Mary looked to me for help.
“These are the times that try men’s souls. I can dust him, or we can let him have his victory even over us.”
“He’s just a little boy, really. He needs his rest.”
“He needs several things, but rest isn’t one of them.”
“Everyone knows children need their rest.”
“The things everyone knows are most likely to be wrong. Did you ever know a child to die of overwork? No—only adults. Children are too smart for that. They rest when they need rest.”
“But it’s after midnight.”
“So it is, darling, and he will sleep until noon tomorrow. You and I will be up at six.”
“You mean you’ll go to bed and leave him sitting there?”
“He needs his revenge on us for having borne him.”
“I don’t know what you’re talking about. What revenge?”
“I want to make a treaty with you because you’re growing angry.”
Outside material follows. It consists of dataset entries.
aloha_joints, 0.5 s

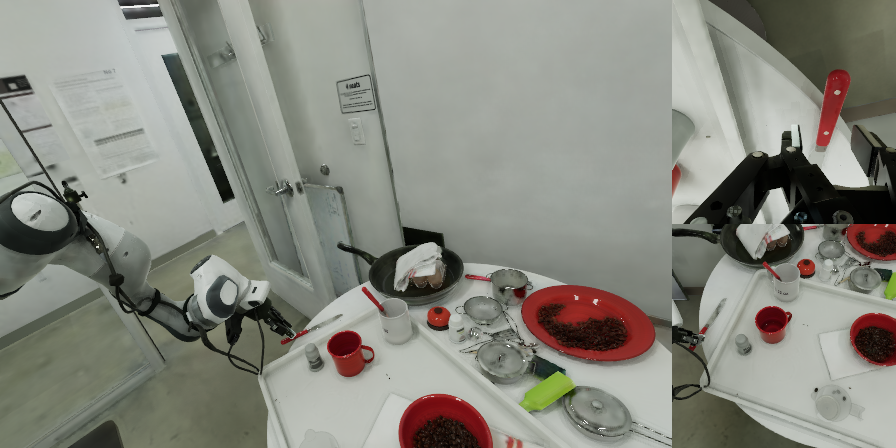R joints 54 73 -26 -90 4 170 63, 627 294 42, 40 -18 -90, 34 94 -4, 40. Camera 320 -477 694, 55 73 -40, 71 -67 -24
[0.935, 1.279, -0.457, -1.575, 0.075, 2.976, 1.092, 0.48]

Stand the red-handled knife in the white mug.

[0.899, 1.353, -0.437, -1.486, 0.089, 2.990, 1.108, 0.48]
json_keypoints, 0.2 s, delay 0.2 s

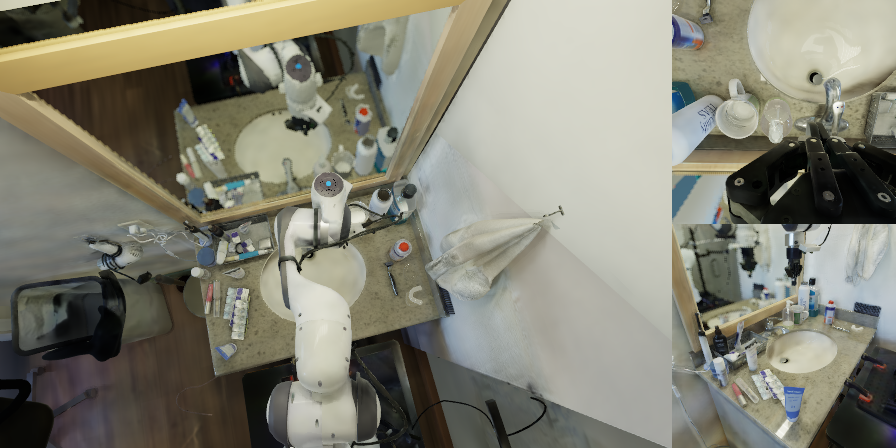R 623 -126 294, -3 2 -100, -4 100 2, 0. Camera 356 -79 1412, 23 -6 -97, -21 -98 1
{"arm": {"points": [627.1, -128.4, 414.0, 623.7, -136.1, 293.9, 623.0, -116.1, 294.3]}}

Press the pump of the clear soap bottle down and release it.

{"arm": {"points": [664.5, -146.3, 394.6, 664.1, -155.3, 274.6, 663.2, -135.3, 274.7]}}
“So I am. You’re being stupid.”
“If within half an hour after we go to bed he does not creep to his nest, I will pay you forty-seven million, eight hundred and twenty-six dollars and eighty cents.”
Well, I lost, and I must pay her. It was thirty-five minutes after we said good night that the stair creaked under our celebrity.
“I hate you when you’re right,” my Mary said. She had prepared herself to spend the night listening.
“I wasn’t right, dear. I lost by five minutes. It’s just that I remember.”
She went to sleep then. She didn’t hear Ellen creep down the stairs, but I did. I was watching my red dots moving in the dark. And I did not follow, for I heard the faint click of the brass key in the lock of the cabinet and I knew my daughter was charging her battery.
My red spots were active. They dashed about and ran away when I centered on them. Old Cap’n was avoiding me. He hadn’t come clear since—well, since Easter. It’s not like Aunt Harriet— “up in heben she be”—but I do know that when I am not friends with myself old Cap’n doesn’t come clear. That’s a kind of test of my personal relations with myself.
This night I forced him. I lay straight and rigid, far over on my side of the bed. I tightened every muscle of my body, particularly my neck and jaw, and doubled my fists on my belly and I forced him, bleak little eyes, white spiky mustache, and the forward-curving shoulders that proved he had once been a powerful man of his body and had used it. I even made him put on the blue cap with the short shiny visor and the gold H contrived of two anchors, the cap he hardly ever wore. The old boy was reluctant, but I made him come and I set him on the crumbling sea wall of Old Harbor near the Place. I sat him firmly on a heap of ballast stone and fixed his cupped hands on the head of the narwhal cane. That cane could have knocked over an elephant.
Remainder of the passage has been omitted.